Metric 2-drug mechanism_prior Path A clonal coverage
Arity 2 only Any (1/2/3/4/…)
Math Max-aggregate axis coverage Bliss-IDA aggregate clone coverage
Entity model Flat drug-axis × patient-axis matrix Explicit clonal decomposition
Interpretability Per-axis coverage breakdown Per-clone coverage breakdown
FLT3-mut precision-combo signal ✓ (Week 4) ✓ (E2 delta +0.20)
Scales to triplets ✓ (E3/E4)
Scales with clonal complexity ✓ (E4 ρ=+0.67)
Matches canonical clinical triplets ✓ (E2 AZA+Ven+Gilt top score)

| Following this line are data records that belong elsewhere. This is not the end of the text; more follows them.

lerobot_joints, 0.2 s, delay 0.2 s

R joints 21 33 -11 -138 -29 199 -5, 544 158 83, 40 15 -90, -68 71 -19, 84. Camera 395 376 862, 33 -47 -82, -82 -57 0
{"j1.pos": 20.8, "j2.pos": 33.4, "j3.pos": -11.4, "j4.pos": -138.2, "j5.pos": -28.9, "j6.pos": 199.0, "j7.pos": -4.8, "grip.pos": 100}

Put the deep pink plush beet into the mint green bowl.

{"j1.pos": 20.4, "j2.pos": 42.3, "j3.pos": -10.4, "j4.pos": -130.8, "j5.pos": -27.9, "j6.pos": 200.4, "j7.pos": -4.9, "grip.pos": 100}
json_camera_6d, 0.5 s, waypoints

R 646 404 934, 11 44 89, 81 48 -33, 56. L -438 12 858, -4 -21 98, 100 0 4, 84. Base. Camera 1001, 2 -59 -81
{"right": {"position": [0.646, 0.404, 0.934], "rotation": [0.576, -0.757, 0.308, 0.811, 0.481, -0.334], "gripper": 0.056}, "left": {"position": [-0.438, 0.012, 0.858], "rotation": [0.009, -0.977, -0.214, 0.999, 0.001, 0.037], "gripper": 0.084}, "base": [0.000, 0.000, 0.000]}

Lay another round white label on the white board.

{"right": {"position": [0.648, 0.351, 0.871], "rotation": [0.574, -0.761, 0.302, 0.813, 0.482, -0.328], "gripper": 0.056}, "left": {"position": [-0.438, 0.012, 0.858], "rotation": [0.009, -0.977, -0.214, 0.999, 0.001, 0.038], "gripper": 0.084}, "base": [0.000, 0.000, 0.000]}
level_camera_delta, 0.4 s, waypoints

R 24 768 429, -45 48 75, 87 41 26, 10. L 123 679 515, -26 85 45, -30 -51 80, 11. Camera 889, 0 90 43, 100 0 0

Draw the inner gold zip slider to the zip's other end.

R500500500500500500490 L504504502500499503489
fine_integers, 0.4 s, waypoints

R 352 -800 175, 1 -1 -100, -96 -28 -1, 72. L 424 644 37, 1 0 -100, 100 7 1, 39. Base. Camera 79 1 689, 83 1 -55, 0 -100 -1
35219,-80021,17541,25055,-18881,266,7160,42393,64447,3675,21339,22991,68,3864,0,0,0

Path A generalizes the 2-drug mechanism prior into an explicit IDA framework with an arity-agnostic formula.


6. Outputs

runs/path_a/
├── patient_clones.csv                 # 613 × 9 — clone presence × weight per patient
├── drug_clone_coverage.csv            # 20 × 9 — how each drug covers each clone
├── E3_arity_scaling.csv               # per-patient best-score by arity 1..4
├── E4_clone_count_vs_gain.csv         # per-patient driver-count + gain values
├── E5_coverage_vs_ida.csv             # (regimen × patient) path-A vs baseline-IDA
├── E6_flt3_cases.csv                  # case-study FLT3-mut patients + mut profile
└── validation_summary.json            # structured all-experiments report

7. What this enables downstream

  1. Kit extensioncompute_combo_mech_scores can be swapped for score_all_combos_for_patient in combo_predictor.py and kit_predict.py, with the arity argument exposed to the clinical operator.
  2. Comparison to Paths B/C/D — these run under the fork; when results land, compare head-to-head on the same FLT3-mut cohort using the same regimen database as E2.
  3. Clonal refinement — add RNA-signature-based clone detection (e.g., LSC17 for LSC-compartment, GSVA scores for BCL2 dependency) to enrich the decomposition beyond mutations.

8. Tests

tests/test_clonal_coverage.py15/15 pass:

Full repo suite: 101 pass (was 86 + 15 path-A tests).